Important recent development with respect to the use of tracking cookies for analytics and marketing purposes on websites, further to a judgment of the European Court of Justice (ECJ) in the “Planet49” case on 1 October 2019 (case C-673/17).
Admissible practice prior to the ECJ “Planet49” judgment
Cookies are small text files that are placed on users’ devices to collect information for various purposes, such as to remember a user’s preference, to tailor shown ads and to enable website operators to analyse traffic)
Directive 2002/58/EC, as implemented in national laws of the EU Member States, governs the use of cookies and was due to be replaced by a new ePrivacy Regulation alongside the introduction of the GDPR on 25 May 2018 (ePrivacy Directive). Under the ePrivacy Directive, the placement of cookies can only be based on consent, with the notable exception of “strictly necessary” cookies.
However, no consent pursuant to the requirements of the GDPR (which must be freely given, specific, informed and unambiguous, and must result from a clear affirmative action by the user to be valid) was obtained, as consent was inferred from the silence or the implied conduct of the user (such as the further use of the website), as long as the user was informed about the use of cookies through the use of a cookie banner and a reference to a data protection notice.
Cookies were thus often installed at the time of first access to a website.
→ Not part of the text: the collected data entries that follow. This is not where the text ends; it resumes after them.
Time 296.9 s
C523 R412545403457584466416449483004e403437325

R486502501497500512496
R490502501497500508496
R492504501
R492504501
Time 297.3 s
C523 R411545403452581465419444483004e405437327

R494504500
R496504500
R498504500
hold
Such cookies would then immediately start collecting personal data and other information.
Typical cookie banners would read “By pursuing your navigation on the website or closing this message, you agree to our use cookies in accordance with our privacy policy” or “If you continue using our website, we will assume that you are happy to receive all cookies on this website in accordance with our cookies policy”.
Why was such practice largely considered permissible?
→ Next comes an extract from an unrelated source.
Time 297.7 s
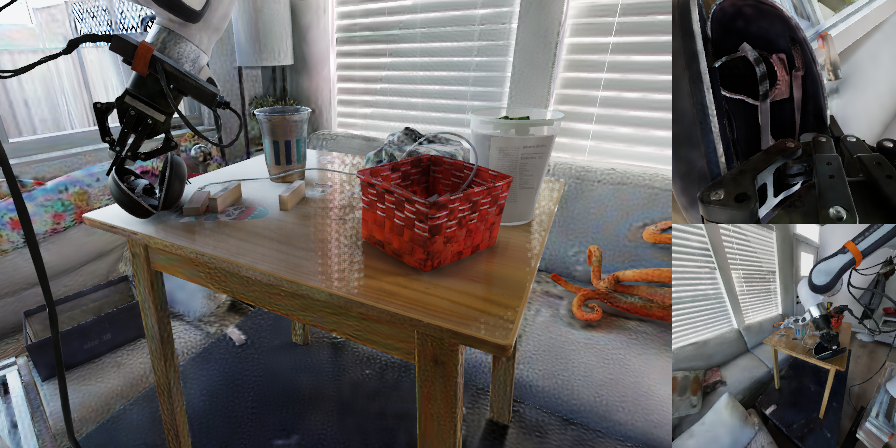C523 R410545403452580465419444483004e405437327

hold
Prior to the introduction of the GDPR, it was widely accepted that consent could be obtained through the use of a cookie banner, simply referring users to a cookie or privacy policy and informing users that continuing to use the website implies their consent to the setting of cookies.
Post GDPR, the legal situation in relation to cookies became somewhat unclear because of the fact that the ePrivacy Directive was not replaced yet.
Despite this potential uncertainty, the above practice was still considered acceptable post GDPR by a large number of EU data protection authorities. Indeed, the consent under the ePrivacy Directive was considered different and more easy to obtain than consent under the GDPR, as the implementation of the ePrivacy Directive in the various EU member states does not refer to GDPR-standard consent.
Dissenting views
The European Data Protection Board (EDPB) issued a written opinion in March 2019 addressing the interplay between the ePrivacy Directive and the GDPR. Although not specifically addressed in the EDPB’s opinion, some suggested that the EDPB’s opinion was to be interpreted as meaning that all references to “consent” in the ePrivacy Directive means consent as defined by the GDPR.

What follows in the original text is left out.